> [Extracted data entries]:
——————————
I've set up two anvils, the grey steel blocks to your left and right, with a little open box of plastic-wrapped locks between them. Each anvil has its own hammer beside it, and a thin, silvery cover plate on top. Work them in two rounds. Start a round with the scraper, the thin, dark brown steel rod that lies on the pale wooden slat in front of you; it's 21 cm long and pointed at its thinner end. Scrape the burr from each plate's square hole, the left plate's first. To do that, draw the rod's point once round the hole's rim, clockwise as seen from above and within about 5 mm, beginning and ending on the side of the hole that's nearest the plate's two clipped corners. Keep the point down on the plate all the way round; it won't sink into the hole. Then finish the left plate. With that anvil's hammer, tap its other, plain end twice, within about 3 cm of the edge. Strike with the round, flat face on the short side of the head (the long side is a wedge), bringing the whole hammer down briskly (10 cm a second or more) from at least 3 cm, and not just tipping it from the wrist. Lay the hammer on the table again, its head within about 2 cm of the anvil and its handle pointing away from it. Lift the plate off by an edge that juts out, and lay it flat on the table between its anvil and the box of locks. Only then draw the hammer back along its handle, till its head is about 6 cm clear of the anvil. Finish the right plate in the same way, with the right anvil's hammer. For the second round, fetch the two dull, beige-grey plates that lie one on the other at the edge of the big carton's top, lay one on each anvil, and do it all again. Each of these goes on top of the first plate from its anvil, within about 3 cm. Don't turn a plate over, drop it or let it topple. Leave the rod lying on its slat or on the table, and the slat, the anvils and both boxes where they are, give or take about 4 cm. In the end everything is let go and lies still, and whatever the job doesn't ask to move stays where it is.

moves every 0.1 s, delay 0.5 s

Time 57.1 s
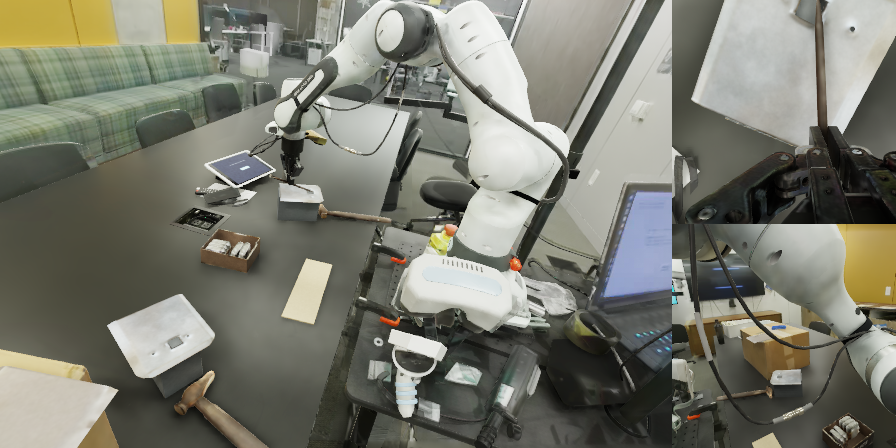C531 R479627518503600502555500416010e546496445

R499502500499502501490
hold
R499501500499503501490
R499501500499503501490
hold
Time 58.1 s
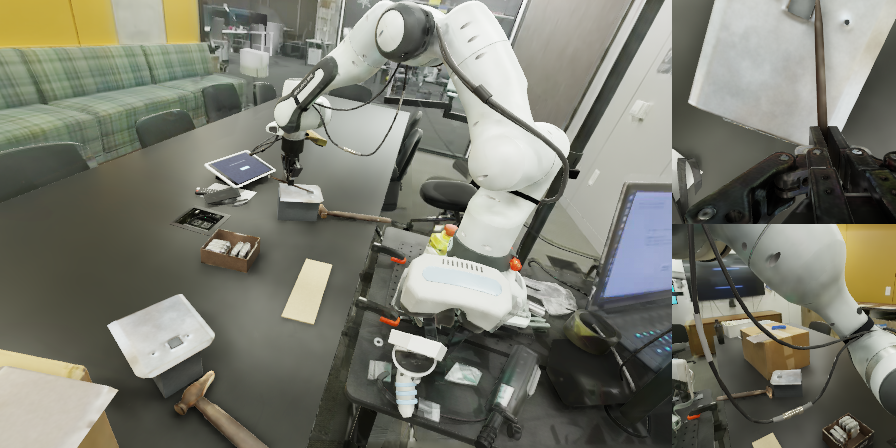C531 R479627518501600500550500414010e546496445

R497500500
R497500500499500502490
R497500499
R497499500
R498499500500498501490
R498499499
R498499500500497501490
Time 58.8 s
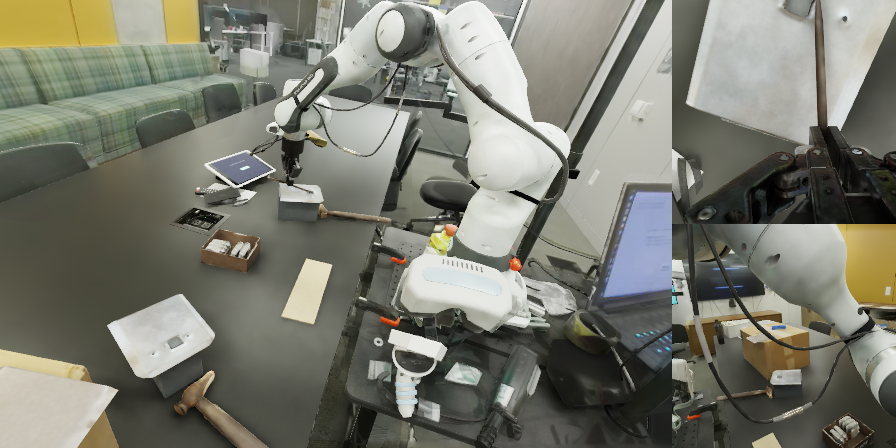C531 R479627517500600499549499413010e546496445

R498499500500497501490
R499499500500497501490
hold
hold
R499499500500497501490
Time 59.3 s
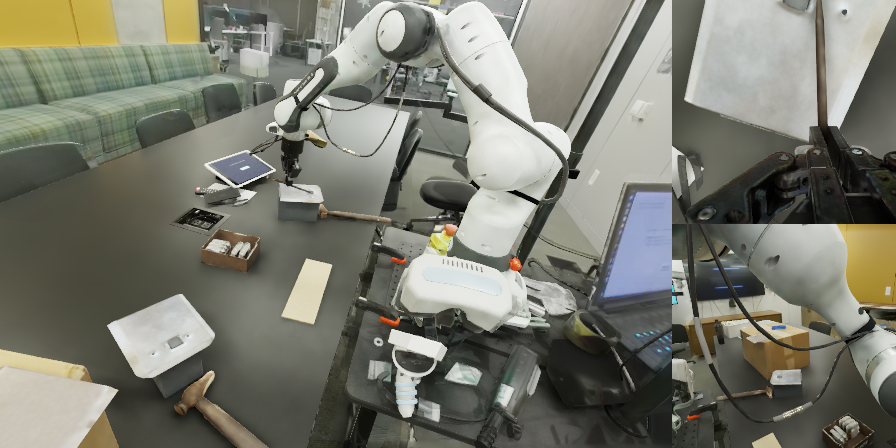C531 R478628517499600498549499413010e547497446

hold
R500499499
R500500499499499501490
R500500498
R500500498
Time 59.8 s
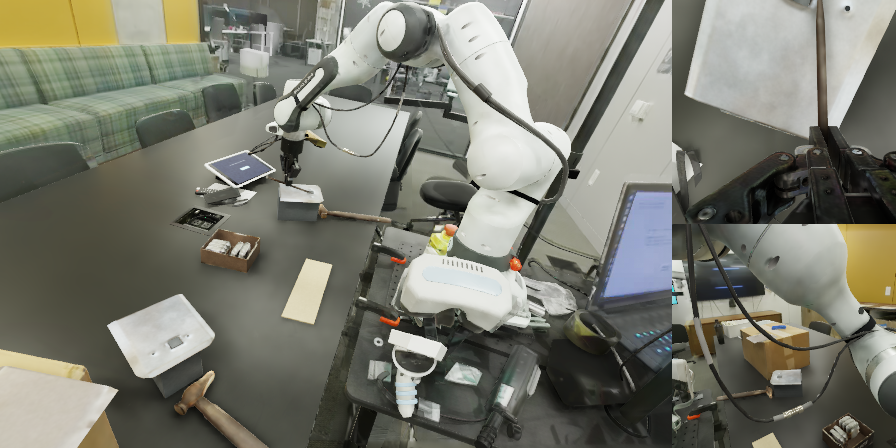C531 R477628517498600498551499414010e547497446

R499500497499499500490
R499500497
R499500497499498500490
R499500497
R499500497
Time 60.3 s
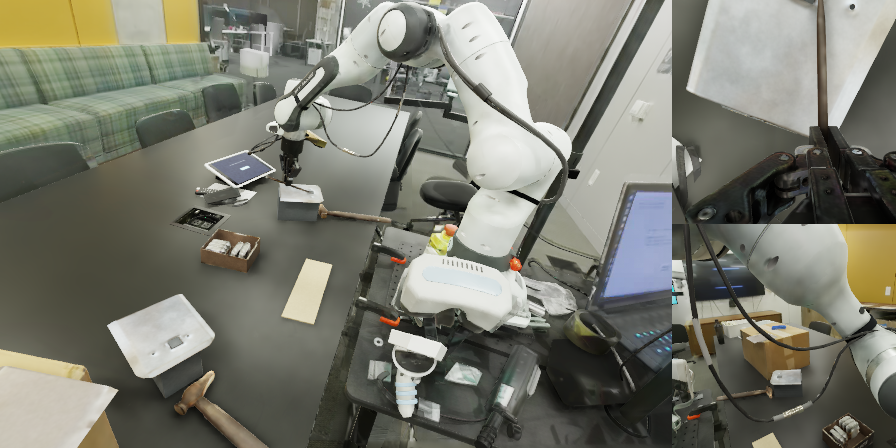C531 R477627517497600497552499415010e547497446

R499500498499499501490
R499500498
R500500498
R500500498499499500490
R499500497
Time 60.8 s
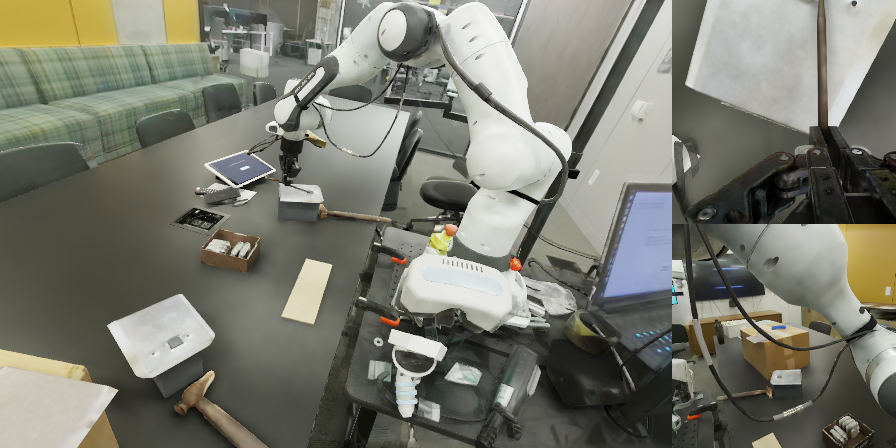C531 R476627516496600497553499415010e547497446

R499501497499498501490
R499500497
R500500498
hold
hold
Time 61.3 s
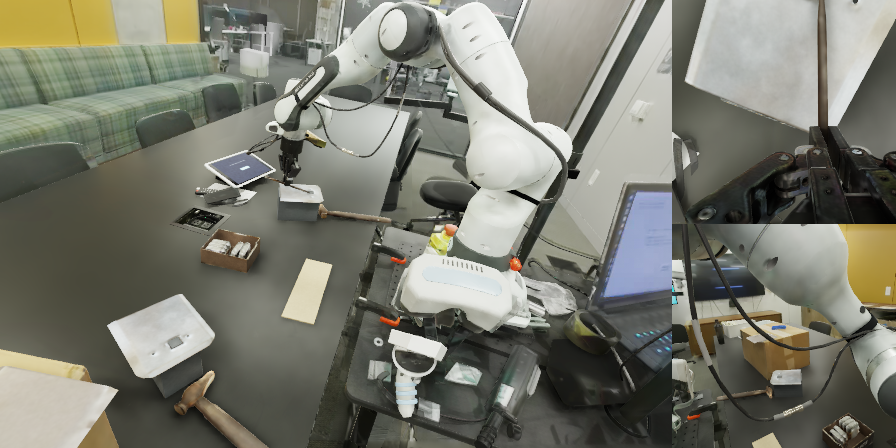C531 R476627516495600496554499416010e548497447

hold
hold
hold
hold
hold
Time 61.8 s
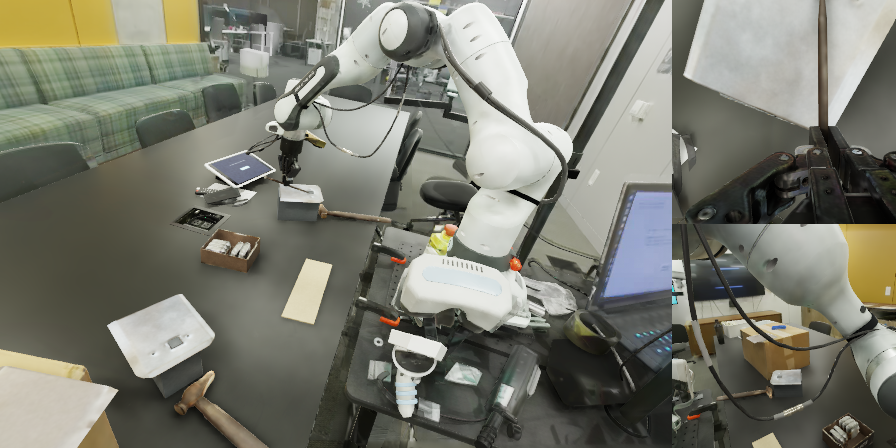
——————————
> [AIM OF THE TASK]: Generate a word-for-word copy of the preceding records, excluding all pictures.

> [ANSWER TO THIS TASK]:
I've set up two anvils, the grey steel blocks to your left and right, with a little open box of plastic-wrapped locks between them. Each anvil has its own hammer beside it, and a thin, silvery cover plate on top. Work them in two rounds. Start a round with the scraper, the thin, dark brown steel rod that lies on the pale wooden slat in front of you; it's 21 cm long and pointed at its thinner end. Scrape the burr from each plate's square hole, the left plate's first. To do that, draw the rod's point once round the hole's rim, clockwise as seen from above and within about 5 mm, beginning and ending on the side of the hole that's nearest the plate's two clipped corners. Keep the point down on the plate all the way round; it won't sink into the hole. Then finish the left plate. With that anvil's hammer, tap its other, plain end twice, within about 3 cm of the edge. Strike with the round, flat face on the short side of the head (the long side is a wedge), bringing the whole hammer down briskly (10 cm a second or more) from at least 3 cm, and not just tipping it from the wrist. Lay the hammer on the table again, its head within about 2 cm of the anvil and its handle pointing away from it. Lift the plate off by an edge that juts out, and lay it flat on the table between its anvil and the box of locks. Only then draw the hammer back along its handle, till its head is about 6 cm clear of the anvil. Finish the right plate in the same way, with the right anvil's hammer. For the second round, fetch the two dull, beige-grey plates that lie one on the other at the edge of the big carton's top, lay one on each anvil, and do it all again. Each of these goes on top of the first plate from its anvil, within about 3 cm. Don't turn a plate over, drop it or let it topple. Leave the rod lying on its slat or on the table, and the slat, the anvils and both boxes where they are, give or take about 4 cm. In the end everything is let go and lies still, and whatever the job doesn't ask to move stays where it is.

moves every 0.1 s, delay 0.5 s

Time 57.1 s
C531 R479627518503600502555500416010e546496445

R499502500499502501490
hold
R499501500499503501490
R499501500499503501490
hold
Time 58.1 s
C531 R479627518501600500550500414010e546496445

R497500500
R497500500499500502490
R497500499
R497499500
R498499500500498501490
R498499499
R498499500500497501490
Time 58.8 s
C531 R479627517500600499549499413010e546496445

R498499500500497501490
R499499500500497501490
hold
hold
R499499500500497501490
Time 59.3 s
C531 R478628517499600498549499413010e547497446

hold
R500499499
R500500499499499501490
R500500498
R500500498
Time 59.8 s
C531 R477628517498600498551499414010e547497446

R499500497499499500490
R499500497
R499500497499498500490
R499500497
R499500497
Time 60.3 s
C531 R477627517497600497552499415010e547497446

R499500498499499501490
R499500498
R500500498
R500500498499499500490
R499500497
Time 60.8 s
C531 R476627516496600497553499415010e547497446

R499501497499498501490
R499500497
R500500498
hold
hold
Time 61.3 s
C531 R476627516495600496554499416010e548497447

hold
hold
hold
hold
hold
Time 61.8 s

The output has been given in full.